Commissioner John P. Mitchell
- Career engineer who spent decades at Burns & McDonnell designing utility-scale water and infrastructure projects.
- Now regulates utilities that hire firms like his former employer to build major projects.
Commissioner Maida Coleman
- Former state legislator and Senate Minority Leader.
- Known for sponsoring the “Hot Weather Law” protecting customers from summer shut-offs.
These backgrounds don’t apply any wrongdoing, but they are something Missourians should be aware of and paying attention to when commissioners choose a utility-backed settlement over the warnings of their own technical Staff and the public’s consumer advocate.
7. What This Means for Missouri Families
So what does all this mean in practical terms?
- This order does not reduce your electric rates today.
- It gives Evergy a powerful tool to recruit 75+ MW projects—especially data centers and other energy-hungry facilities.
- On paper, it tries to make those customers pay most of their own way—through minimum bills, collateral, and a special rider.
- In reality, some important cost buckets—fuel, wholesale power, and regional grid upgrades—are still shared, and any future benefit to you depends on future rate cases and future commissions.
When you hear someone point to this order as proof that “SB 4 is working” or that “data centers will pay their fair share,” here are some fair questions to ask:
- If this is such a win for consumers, where is the plan to lower residential and small-business rates—and on what timeline?
- What concrete steps will the PSC take in the next rate cases to make sure LLPS fuel and grid costs aren’t quietly shifted onto families through the FAC?

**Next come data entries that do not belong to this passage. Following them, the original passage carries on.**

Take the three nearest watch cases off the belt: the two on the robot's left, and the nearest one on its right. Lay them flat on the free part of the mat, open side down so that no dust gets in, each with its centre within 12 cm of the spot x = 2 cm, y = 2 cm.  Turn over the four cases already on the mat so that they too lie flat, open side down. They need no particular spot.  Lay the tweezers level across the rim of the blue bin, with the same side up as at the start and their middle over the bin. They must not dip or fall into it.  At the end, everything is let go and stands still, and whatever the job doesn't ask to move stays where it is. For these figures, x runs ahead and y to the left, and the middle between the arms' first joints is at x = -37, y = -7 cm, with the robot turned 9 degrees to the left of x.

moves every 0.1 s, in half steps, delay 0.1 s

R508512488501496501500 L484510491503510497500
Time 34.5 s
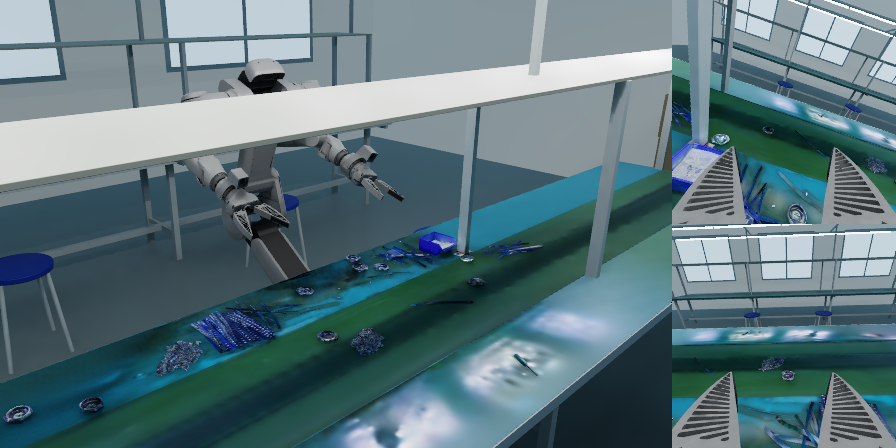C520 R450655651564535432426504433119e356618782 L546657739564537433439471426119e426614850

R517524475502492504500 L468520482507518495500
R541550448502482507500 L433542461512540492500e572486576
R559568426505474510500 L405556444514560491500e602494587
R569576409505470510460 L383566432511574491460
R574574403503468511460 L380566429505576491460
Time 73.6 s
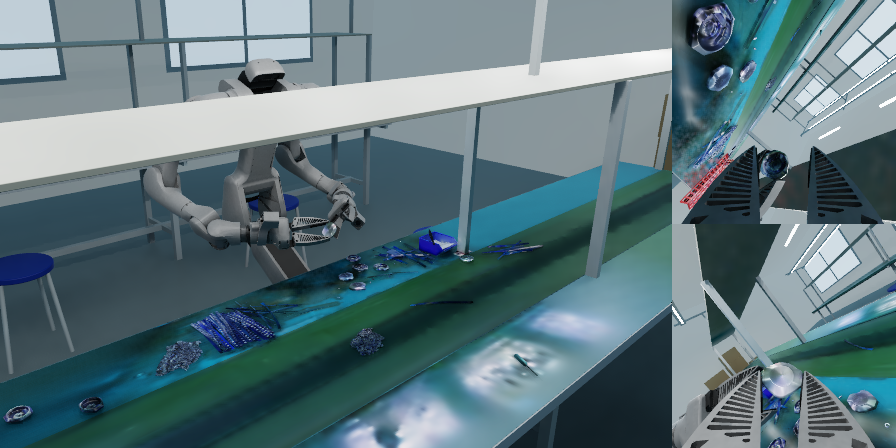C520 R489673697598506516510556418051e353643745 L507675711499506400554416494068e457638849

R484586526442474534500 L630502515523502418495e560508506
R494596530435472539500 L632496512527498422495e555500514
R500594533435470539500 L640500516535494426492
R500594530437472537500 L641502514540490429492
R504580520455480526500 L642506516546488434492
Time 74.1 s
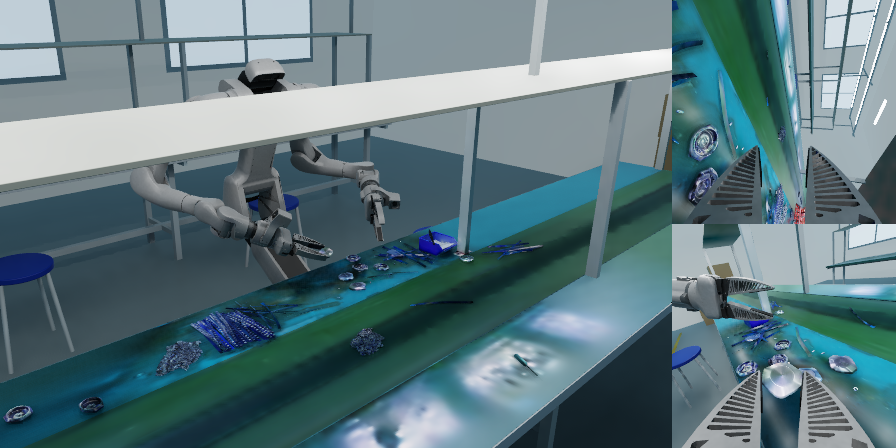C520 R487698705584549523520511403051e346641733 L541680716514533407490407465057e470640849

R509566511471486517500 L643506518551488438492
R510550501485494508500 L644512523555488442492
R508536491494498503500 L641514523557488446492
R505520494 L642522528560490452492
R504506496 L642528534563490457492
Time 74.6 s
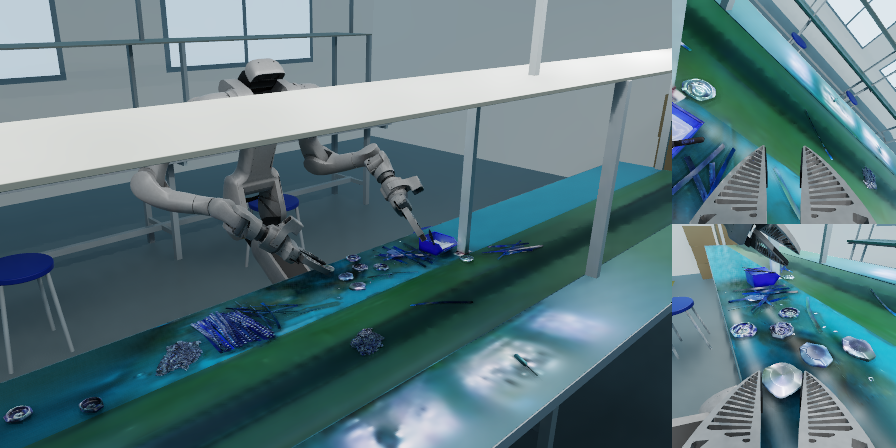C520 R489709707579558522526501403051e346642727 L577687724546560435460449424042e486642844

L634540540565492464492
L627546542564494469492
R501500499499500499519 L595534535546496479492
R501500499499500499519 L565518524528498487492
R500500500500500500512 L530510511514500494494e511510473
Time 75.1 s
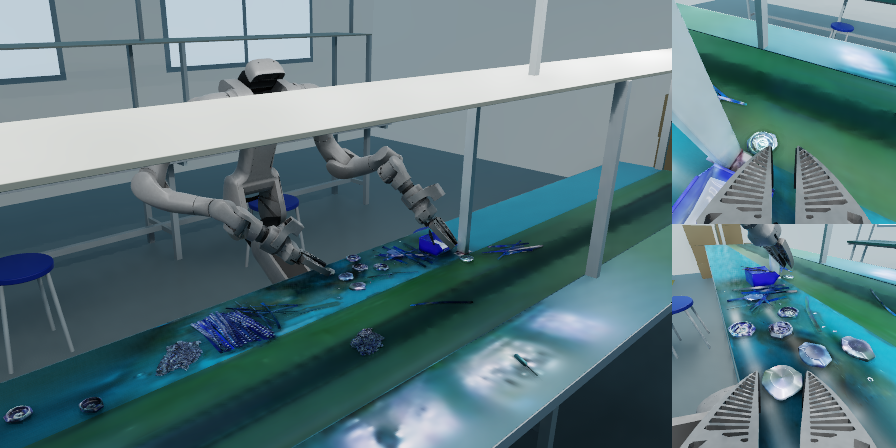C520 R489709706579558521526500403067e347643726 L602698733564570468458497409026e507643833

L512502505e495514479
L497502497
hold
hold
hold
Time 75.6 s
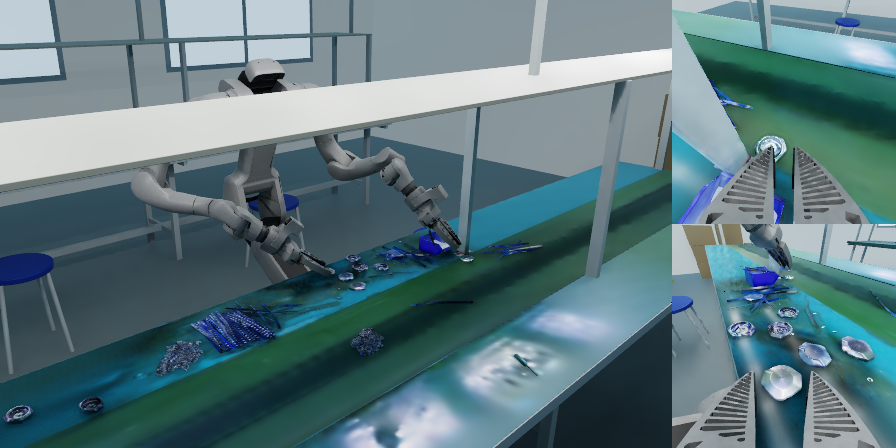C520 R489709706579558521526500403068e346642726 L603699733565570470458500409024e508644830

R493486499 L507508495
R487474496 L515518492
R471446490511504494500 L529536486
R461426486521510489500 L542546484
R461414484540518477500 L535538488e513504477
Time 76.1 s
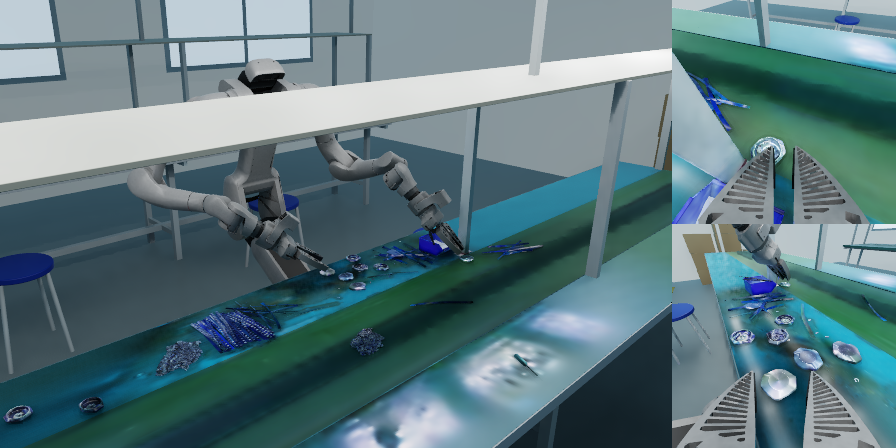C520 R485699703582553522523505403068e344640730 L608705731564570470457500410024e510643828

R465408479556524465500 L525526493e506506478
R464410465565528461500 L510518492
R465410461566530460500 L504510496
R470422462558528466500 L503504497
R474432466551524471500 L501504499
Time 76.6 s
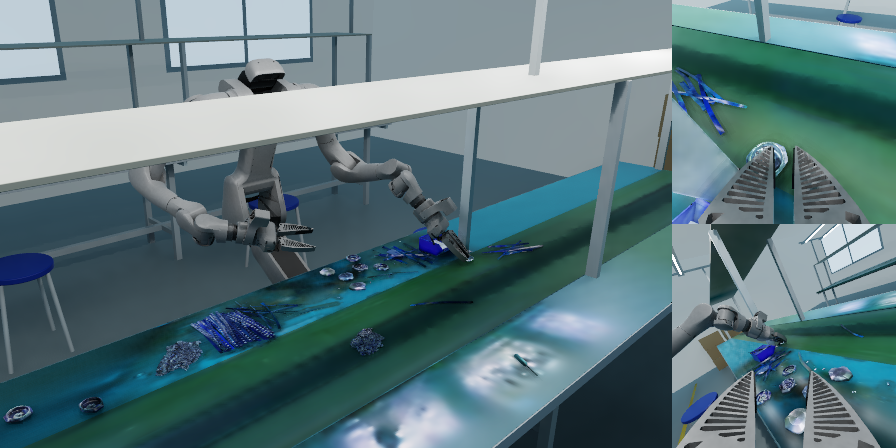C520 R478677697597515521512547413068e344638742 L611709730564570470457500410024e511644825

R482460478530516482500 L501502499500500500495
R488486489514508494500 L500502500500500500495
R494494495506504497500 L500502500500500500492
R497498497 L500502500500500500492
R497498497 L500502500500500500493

- Why did the Commission choose the Evergy/Google/data-center settlement over the alternative written by its own Staff and the Office of Public Counsel?
- How many 75–100 MW projects are now eligible for this special treatment that wouldn’t have been covered if the threshold had stayed at 100 MW?

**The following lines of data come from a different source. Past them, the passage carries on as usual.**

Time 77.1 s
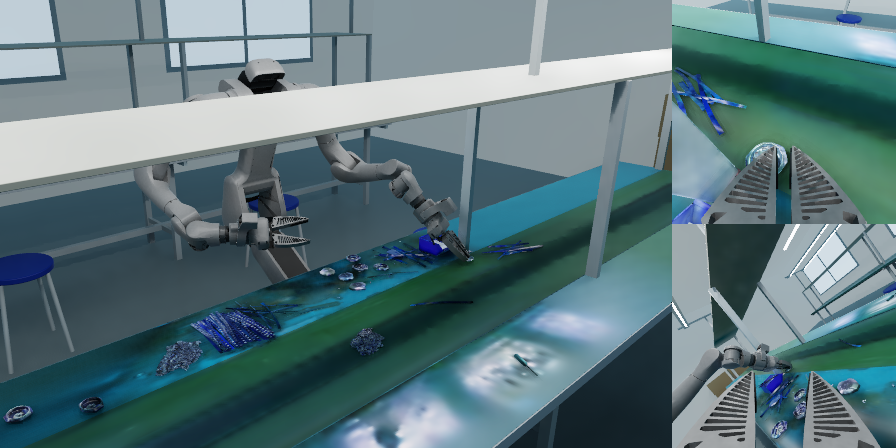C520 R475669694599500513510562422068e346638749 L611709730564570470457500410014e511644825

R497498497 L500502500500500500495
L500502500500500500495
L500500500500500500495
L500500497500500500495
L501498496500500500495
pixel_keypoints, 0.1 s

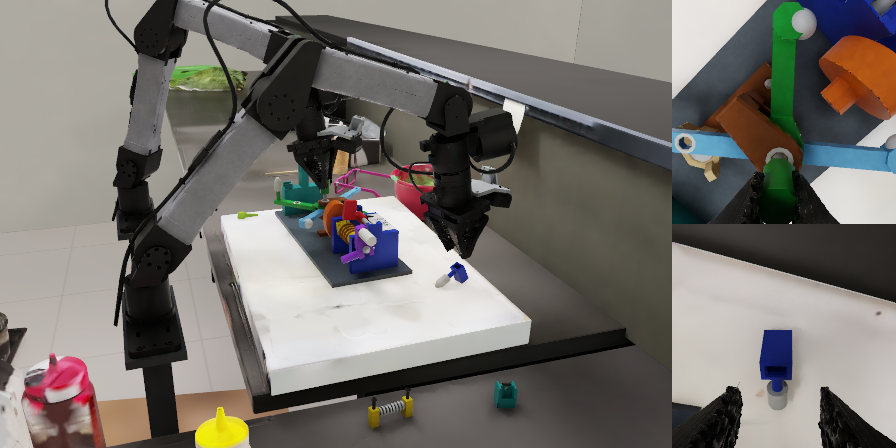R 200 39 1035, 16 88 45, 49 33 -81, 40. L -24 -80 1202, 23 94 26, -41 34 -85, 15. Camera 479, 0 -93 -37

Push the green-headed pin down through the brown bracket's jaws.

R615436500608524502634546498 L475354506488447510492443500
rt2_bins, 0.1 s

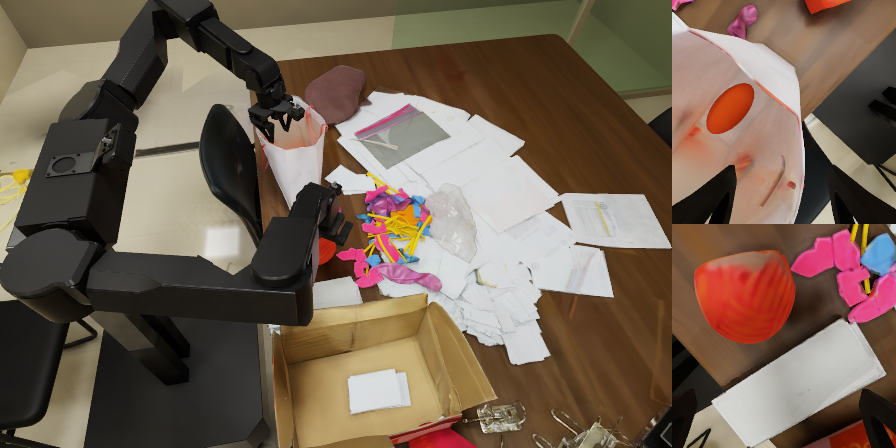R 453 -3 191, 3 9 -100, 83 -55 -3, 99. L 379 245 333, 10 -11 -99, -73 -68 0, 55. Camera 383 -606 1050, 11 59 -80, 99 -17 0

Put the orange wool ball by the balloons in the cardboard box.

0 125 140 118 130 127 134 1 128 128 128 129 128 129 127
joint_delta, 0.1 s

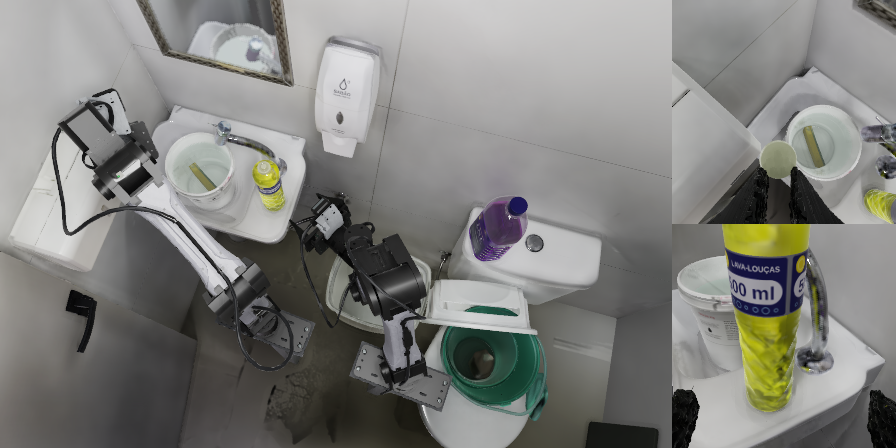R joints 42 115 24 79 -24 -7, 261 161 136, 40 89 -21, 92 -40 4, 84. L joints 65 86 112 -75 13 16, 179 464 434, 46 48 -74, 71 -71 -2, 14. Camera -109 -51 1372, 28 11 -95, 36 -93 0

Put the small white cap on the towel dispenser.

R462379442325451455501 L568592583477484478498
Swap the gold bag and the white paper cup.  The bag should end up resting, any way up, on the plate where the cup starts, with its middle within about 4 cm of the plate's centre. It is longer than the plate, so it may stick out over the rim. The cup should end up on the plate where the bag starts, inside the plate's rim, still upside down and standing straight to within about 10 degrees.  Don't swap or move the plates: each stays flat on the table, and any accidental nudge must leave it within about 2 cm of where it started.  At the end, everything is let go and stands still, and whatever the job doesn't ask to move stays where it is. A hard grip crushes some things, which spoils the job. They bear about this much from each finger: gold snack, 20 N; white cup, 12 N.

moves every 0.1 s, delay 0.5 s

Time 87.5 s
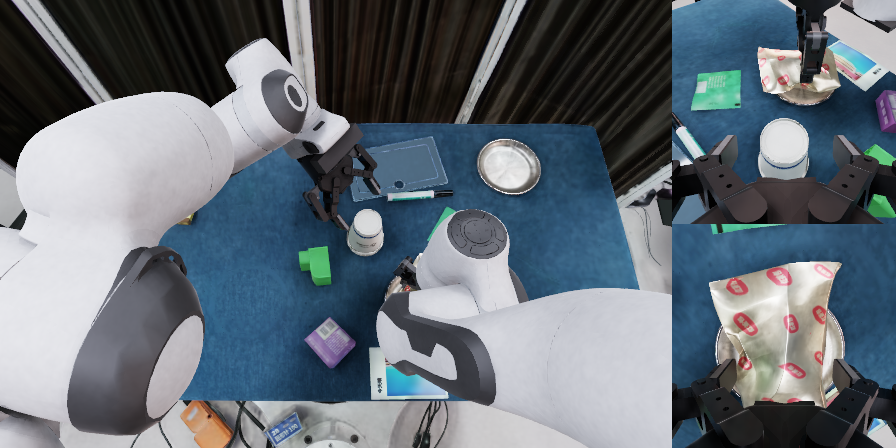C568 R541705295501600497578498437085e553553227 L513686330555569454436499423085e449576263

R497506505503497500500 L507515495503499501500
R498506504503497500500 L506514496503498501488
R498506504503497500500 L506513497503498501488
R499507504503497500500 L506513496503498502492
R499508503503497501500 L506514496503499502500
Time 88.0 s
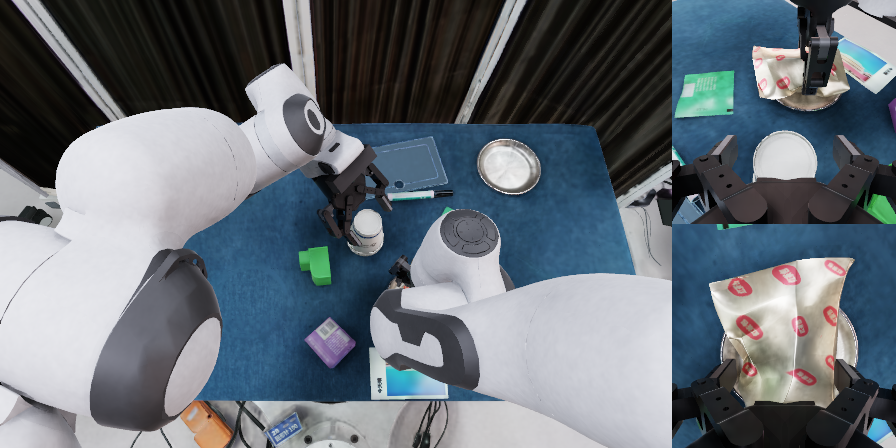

Missourians deserve more than slogans. They deserve clear answers, honest math, and decisions that put families, small businesses, and constitutional protections first.

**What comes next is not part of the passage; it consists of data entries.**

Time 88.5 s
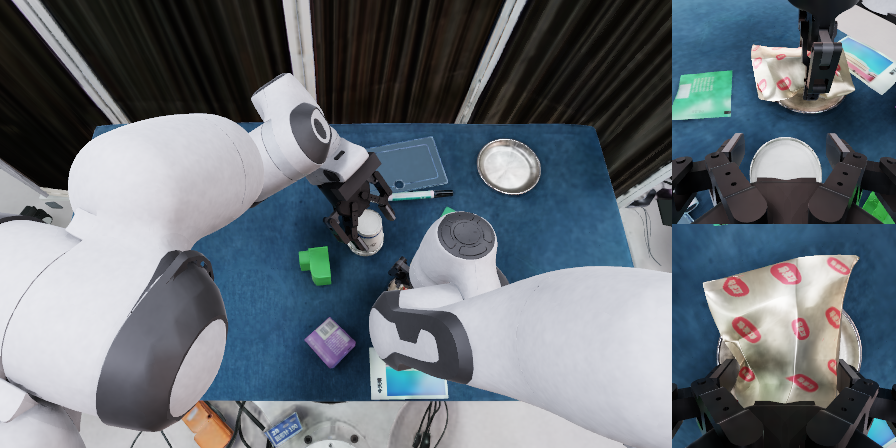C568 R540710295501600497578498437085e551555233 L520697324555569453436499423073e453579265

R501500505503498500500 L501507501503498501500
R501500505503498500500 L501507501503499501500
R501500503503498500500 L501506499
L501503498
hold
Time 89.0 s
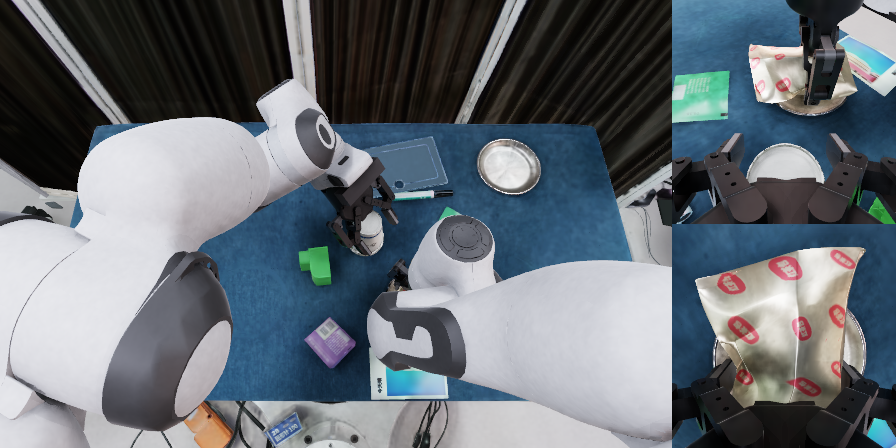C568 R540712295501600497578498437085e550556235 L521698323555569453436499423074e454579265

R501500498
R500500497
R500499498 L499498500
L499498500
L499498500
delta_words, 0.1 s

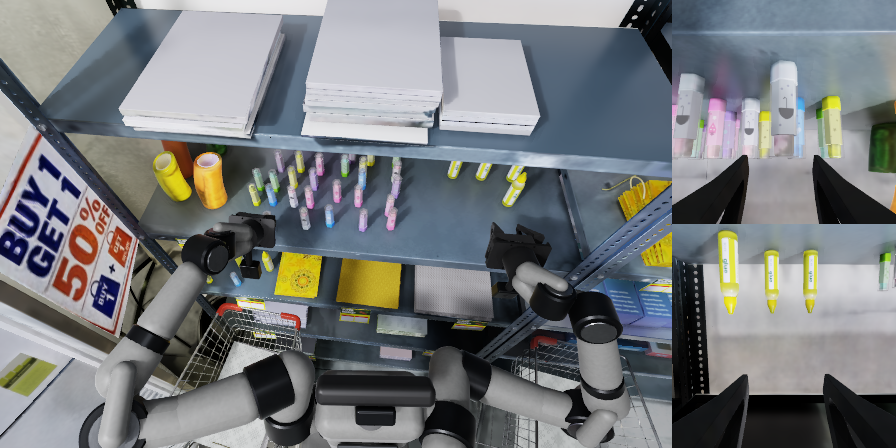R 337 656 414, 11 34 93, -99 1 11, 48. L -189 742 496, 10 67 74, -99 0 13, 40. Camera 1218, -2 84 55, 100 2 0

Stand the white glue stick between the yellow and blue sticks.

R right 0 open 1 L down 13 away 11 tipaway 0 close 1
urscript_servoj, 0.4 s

8. Dig Deeper: Documents & Sources
For readers who want to see the primary documents and follow the case history themselves, here are starting points you can explore (links and docket numbers can be updated as better URLs become available):
-
PSC Report and Order in Case EO-2025-0154 – Evergy’s Large Load Power Service (LLPS) plan for Evergy Missouri Metro and Evergy Missouri West.
Download the Report and Order (PDF) -
SB 4 (2025) / Section 393.130.7, RSMo – The statute that required large-load tariffs and set the 100 MW floor for big utilities.
View SB 4 text -
Non-Unanimous Global Stipulation and Agreement – Settlement signed by Evergy, Ameren, Google, Data Center Coalition, Nucor, Velvet Tech, Sierra Club, and Renew Missouri.
Read the settlement agreement -
PSC Staff and OPC Testimony – Filings explaining why they opposed the settlement and proposed an alternative design.
View PSC Staff Recommendation – Staff’s alternative LLPS tariff & analysis
View Staff’s Objections to the Non-Unanimous Stipulation and Agreement
View Office of Public Counsel Report with Objections -
Missouri Independent coverage – Example of media coverage framing the order as ensuring data centers pay their fair share.
Search Missouri Independent for “large load rate plan” -
PSC Commissioner biographies – Official pages listing each commissioner’s background and current roles.
Missouri PSC Commissioner bios
Note: This article is our best good-faith summary of complex regulatory documents. We encourage readers—and especially lawmakers and local officials—to review the underlying filings and orders and reach their own conclusions.